Closest Pair Of Supermassive Black Holes Yet – Discovered By Very Large Telescope

Eddie Gonzales Jr. – MessageToEagle.com – Using the European Southern Observatory’s Very Large Telescope (ESO’s VLT), astronomers have revealed the closest pair of supermassive black holes to Earth ever observed. The two objects also have a much smaller separation than any other previously spotted pair of supermassive black holes and will eventually merge into one giant black hole.

This image shows close-up (left) and wide (right) views of the two bright galactic nuclei, each housing a supermassive black hole, in NGC 7727, a galaxy located 89 million light-years away from Earth in the constellation Aquarius. Each nucleus consists of a dense group of stars with a supermassive black hole at its centre. The two black holes are on a collision course and form the closest pair of supermassive black holes found to date. It is also the pair with the smallest separation between two supermassive black holes found to date — observed to be just 1600 light-years apart in the sky. The image on the left was taken with the MUSE instrument on ESO’s Very Large Telescope (VLT) at the Paranal Observatory in Chile while the one on the right was taken with ESO's VLT Survey Telescope. Credit: ESO/Voggel et al.; ESO/VST ATLAS team. Acknowledgement: Durham University/CASU/WFAU

This image shows close-up (left) and wide (right) views of the two bright galactic nuclei, each housing a supermassive black hole, in NGC 7727, a galaxy located 89 million light-years away from Earth in the constellation Aquarius.
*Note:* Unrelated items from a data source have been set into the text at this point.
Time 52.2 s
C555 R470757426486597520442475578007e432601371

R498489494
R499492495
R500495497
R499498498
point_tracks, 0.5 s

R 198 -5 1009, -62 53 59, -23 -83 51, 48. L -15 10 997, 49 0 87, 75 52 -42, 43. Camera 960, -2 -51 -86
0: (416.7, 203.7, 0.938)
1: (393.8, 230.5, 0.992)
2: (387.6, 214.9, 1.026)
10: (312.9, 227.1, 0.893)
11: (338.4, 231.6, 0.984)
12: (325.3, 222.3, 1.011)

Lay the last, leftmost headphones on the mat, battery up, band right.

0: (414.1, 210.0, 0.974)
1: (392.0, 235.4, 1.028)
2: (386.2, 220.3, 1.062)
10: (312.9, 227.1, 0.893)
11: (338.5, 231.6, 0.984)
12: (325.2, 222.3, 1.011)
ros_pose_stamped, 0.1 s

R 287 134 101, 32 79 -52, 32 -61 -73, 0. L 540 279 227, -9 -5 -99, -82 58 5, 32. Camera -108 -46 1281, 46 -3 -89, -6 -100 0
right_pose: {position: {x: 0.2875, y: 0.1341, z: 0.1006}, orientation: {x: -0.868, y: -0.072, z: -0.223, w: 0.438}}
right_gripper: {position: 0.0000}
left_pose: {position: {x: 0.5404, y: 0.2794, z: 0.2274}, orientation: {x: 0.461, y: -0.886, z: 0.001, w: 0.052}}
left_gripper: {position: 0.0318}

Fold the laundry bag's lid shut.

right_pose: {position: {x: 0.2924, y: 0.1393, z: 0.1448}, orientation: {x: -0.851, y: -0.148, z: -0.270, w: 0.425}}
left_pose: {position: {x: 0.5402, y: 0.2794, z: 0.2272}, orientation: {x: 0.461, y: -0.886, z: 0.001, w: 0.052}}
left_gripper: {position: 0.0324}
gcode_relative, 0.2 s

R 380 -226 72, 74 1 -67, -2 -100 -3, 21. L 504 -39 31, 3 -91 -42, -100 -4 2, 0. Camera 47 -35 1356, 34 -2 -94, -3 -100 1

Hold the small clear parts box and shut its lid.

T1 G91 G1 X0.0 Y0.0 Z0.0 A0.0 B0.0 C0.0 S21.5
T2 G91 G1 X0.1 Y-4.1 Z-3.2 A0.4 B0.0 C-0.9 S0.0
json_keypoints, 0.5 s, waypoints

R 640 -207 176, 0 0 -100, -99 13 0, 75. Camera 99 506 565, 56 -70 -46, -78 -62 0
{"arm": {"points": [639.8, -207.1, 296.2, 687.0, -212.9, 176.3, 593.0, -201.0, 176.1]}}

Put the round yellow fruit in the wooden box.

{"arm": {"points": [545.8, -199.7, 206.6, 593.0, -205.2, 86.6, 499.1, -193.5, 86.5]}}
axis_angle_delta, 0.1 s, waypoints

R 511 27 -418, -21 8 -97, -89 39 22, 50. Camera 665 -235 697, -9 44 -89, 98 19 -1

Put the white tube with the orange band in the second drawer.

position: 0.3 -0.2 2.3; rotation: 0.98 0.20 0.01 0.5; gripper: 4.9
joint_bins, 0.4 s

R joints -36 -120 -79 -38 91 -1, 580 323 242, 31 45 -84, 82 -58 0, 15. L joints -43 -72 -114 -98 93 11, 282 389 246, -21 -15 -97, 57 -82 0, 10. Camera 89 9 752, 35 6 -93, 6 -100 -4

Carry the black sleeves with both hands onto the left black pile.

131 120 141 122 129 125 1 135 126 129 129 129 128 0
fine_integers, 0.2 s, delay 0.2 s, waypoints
Each nucleus consists of a dense group of stars with a supermassive black hole at its centre. The two black holes are on a collision course and form the closest pair of supermassive black holes found to date. It is also the pair with the smallest separation between two supermassive black holes found to date — observed to be just 1600 light-years apart in the sky. The image on the left was taken with the MUSE instrument on ESO’s Very Large Telescope (VLT) at the Paranal Observatory in Chile while the one on the right was taken with ESO’s VLT Survey Telescope. Credit: ESO/Voggel et al.; ESO/VST ATLAS team. Credit: Durham University/CASU/WFAU

Voggel and her team were able to determine the masses of the two objects by looking at how the gravitational pull of the black holes influences the motion of the stars around them. The bigger black hole, located right at the core of NGC 7727, was found to have a mass almost 154 million times that of the Sun, while its companion is 6.3 million solar masses.

It is the first time the masses have been measured in this way for a supermassive black hole pair. This feat was made possible thanks to the close proximity of the system to Earth and the detailed observations the team obtained at the Paranal Observatory in Chile using the Multi-Unit Spectroscopic Explorer (MUSE) on ESO’s VLT, an instrument Voggel learnt to work with during her time as a student at ESO. Measuring the masses with MUSE, and using additional data from the NASA/ESA Hubble Space Telescope, allowed the team to confirm that the objects in NGC 7727 were indeed supermassive black holes.

Astronomers suspected that the galaxy hosted the two black holes, but they had not been able to confirm their presence until now since we do not see large amounts of high-energy radiation coming from their immediate surroundings, which would otherwise give them away. “Our finding implies that there might be many more of these relics of galaxy mergers out there and they may contain many hidden massive black holes that still wait to be found,” says Voggel. “It could increase the total number of supermassive black holes known in the local Universe by 30 percent.”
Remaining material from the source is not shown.